My last blog, Business Analytics as a High-Value Career Opportunity, examined the growth and career opportunities inherent in using analytics to improve business functions and processes. However, analytics applications—and the increasingly powerful tools that enable them—are also creating incredible new opportunities for graduates in a broad range of technical disciplines.
Two leading technology vendors, IBM and Google, in cooperation with a government agency, have taken an important step in helping students prepare for careers in these promising new fields. Not coincidentally, this work will help these vendors enhance the IT architectures, create the application development skills and build a base of developers that will instrumental in creating new-generation computing infrastructures and applications on which these vendors hope to build their own futures.
Building the Foundation for Large-Scale Internet Computing
There is nothing new about large-scale technical computing. Scientists and engineers have long used the world’s most powerful supercomputers to perform complex calculations on huge data sets—the type of computations required to model and visualize complex interactions and simulate outcomes.
What is new is that a growing portion of this work is migrating from huge, expensive and traditionally proprietary supercomputers and software, to distributed, cloud-based architectures that consist of clusters of hundreds or thousands of standard PCs, connected through open standard interfaces, and applications developed with open source tools.
In October 2007, IBM and Google partnered to create the IBM/Google Cloud Computing University Initiative, which provided several universities with access to a large cluster running the Hadoop open source distributed computing platform. The companies provided the required hardware, software and services and recruited six leading computer science research organization (University of Washington, Carnegie-Mellon, MIT, Stanford, U of C Berkeley and University of Maryland) to participate in a pilot program. Then, in February 2008, IBM and Google partnered with the National Science Foundation (NSF) to provide grants to academic researchers to explore large-data architectural issues and create applications that could take advantage of this infrastructure.

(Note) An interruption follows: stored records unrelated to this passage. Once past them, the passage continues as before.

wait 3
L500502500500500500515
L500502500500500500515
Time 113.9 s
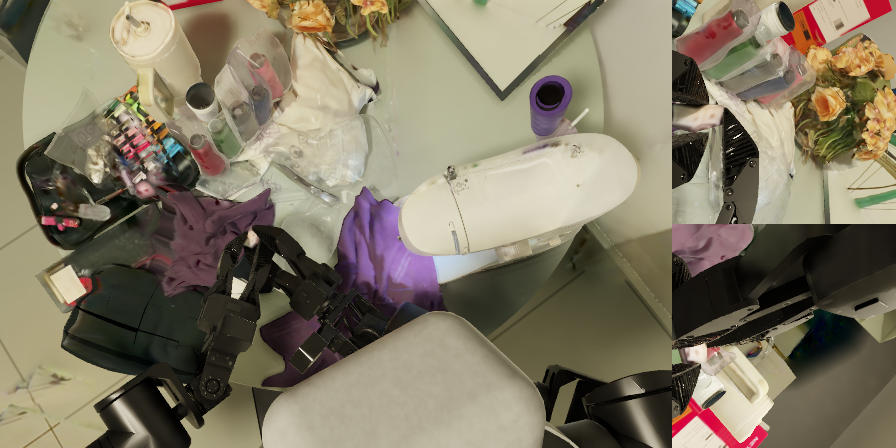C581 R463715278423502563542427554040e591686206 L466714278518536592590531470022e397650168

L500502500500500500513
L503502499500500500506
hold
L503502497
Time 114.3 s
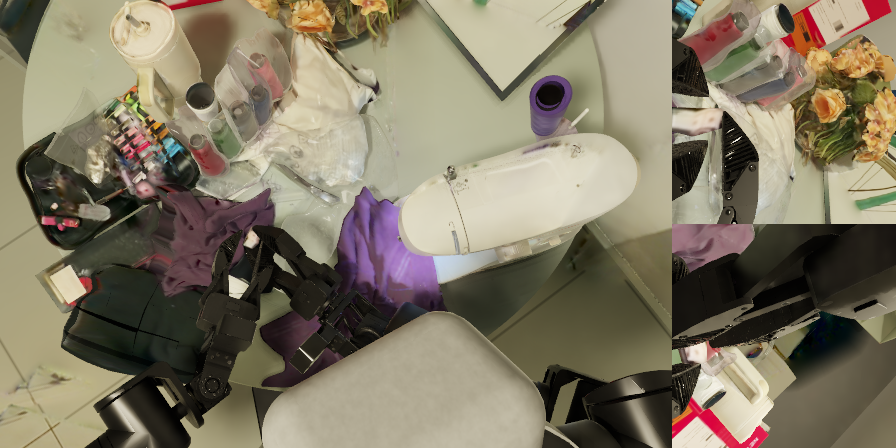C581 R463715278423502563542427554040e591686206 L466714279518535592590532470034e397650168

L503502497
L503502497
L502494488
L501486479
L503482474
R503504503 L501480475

Technical Analytics Enablement
As of October 2009, the NSF had awarded $5 million in grants to 14 universities for various research projects.. Most of these projects have a dual goal of:
- Improving computer science students’ knowledge of highly parallel computing practices; and of
- Spurring research into specific aspects of large-scale, data-intensive cloud cluster architectures and application development.

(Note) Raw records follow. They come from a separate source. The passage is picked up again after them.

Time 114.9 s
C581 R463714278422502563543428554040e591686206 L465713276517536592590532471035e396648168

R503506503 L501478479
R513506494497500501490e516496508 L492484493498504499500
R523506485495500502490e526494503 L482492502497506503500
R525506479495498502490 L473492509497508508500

The first award, to the University of Washington, has the broadest, most foundational goal. It is intended to help jumpstart the widespread teaching of large-scale cluster computing to large numbers of computer science and software engineering teachers and students across multiple undergraduate universities. It is creating a 2.5 day workshop that provides course material and curricular support that professors at undergraduate universities around the world can use to develop their own courses.

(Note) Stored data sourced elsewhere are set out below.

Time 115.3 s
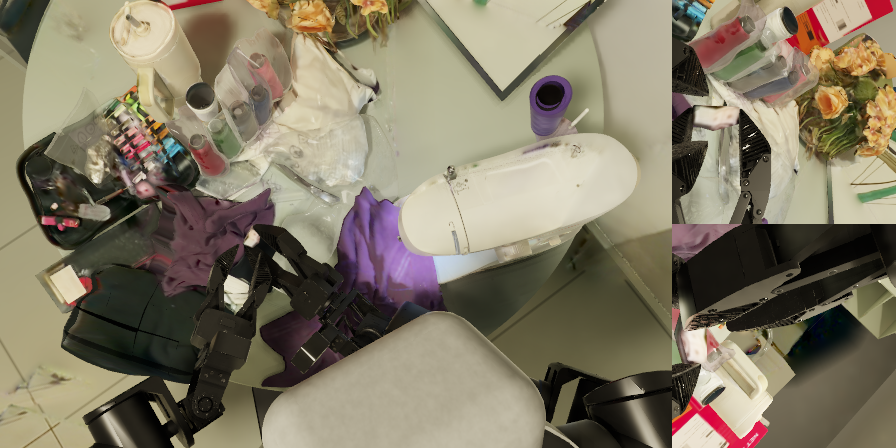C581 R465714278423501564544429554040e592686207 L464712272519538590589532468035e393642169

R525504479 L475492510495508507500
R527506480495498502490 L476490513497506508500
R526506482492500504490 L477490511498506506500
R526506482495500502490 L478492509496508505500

Most awards, however, are intended to fund advanced research into specific particularly knotty problems that must be addressed for cloud to become a ubiquitous platform. A number of the initial grants focus on search—the primary horizontal application of cloud technology and the foundation of Google’s market position. For example, Carnegie-Mellon, University of California-Santa Barbara and University of Massachusetts-Amherst were each awarded NSF grants for developing more efficient methods of searching and managing queries across the Web. University of California-Irvine received one for research intended to improve the efficiency and accuracy of fuzzy search queries on large text repositories.
A number of awards were focused on issues that underlie a broad range of high-performance, technical computing problems. Examples include grants to:
- MIT, Yale and University of Wisconsin-Madison for studies of tradeoffs associated with using different approaches for analyzing and extracting information from very large collections of data across large-scale clusters of parallel computers; and
- University of California-San Diego for improving the performance of dynamic provisioning of data-intensive applications.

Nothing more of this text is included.